New records not added in Simple polling mode #92

troyschneringer · 2013-05-30T17:29:00Z

I am using the JDBC River with MSSQL

I am regularly seeing new records in my source DB not added to the index. I have restarted ES and it still does not seem to find the newly added records.

Here's my configuration:

{
    "type" : "jdbc",
    "jdbc" : {
        "driver" : "com.microsoft.sqlserver.jdbc.SQLServerDriver",
        "url" : "jdbc:sqlserver://[server]:1433;databaseName=[database]",
        "user" : "[user]",
        "password" : "[password]",
        "sql" : "[sql]",
        "strategy": "simple",
        "poll": "5m",
        "autocommit": true
    },
    "index" : {
        "index" : "[index]",
        "type" : "sqlRecord",
        "versioning": true
    }
}

I'd be happy to help debug this if you can point me in the right direction.

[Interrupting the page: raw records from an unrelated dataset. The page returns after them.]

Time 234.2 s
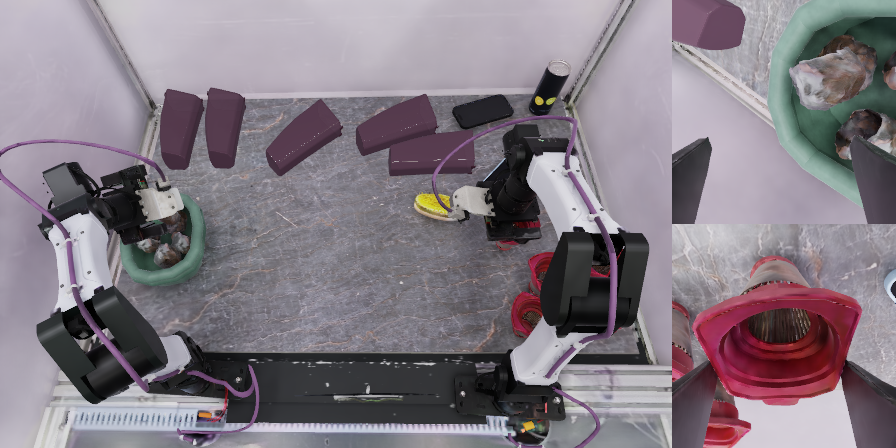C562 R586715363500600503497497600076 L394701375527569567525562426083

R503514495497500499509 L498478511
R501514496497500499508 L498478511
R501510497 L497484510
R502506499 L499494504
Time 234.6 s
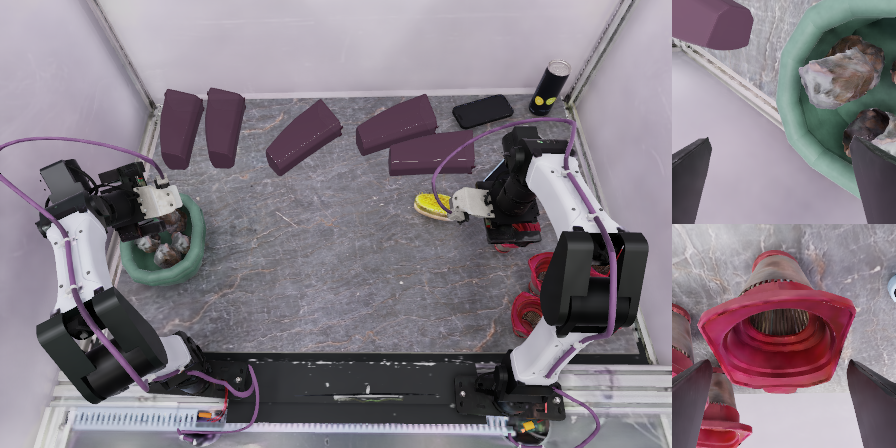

The text was updated successfully, but these errors were encountered:

troyschneringer · 2013-06-25T03:05:00Z

Any word on this?

jprante · 2013-06-25T16:43:22Z

Sorry, but I would like to learn what the SQL statement is. In general, it is not possible with the "simple" strategy to update only a part of the records in the SQL statement, all records have to be moved to the ES index. I will work on a better strategy to accomplish partial updates.

osbornm · 2013-07-08T18:00:19Z

@jprante The problem is not that we want only part of the records to be added. We are okay if all the records are removed and added back. The problem we have is that a new record shows up in the SQL results but is not added to ES. We aren't able to find a type of record that triggers this just sometimes it just doesn't show up.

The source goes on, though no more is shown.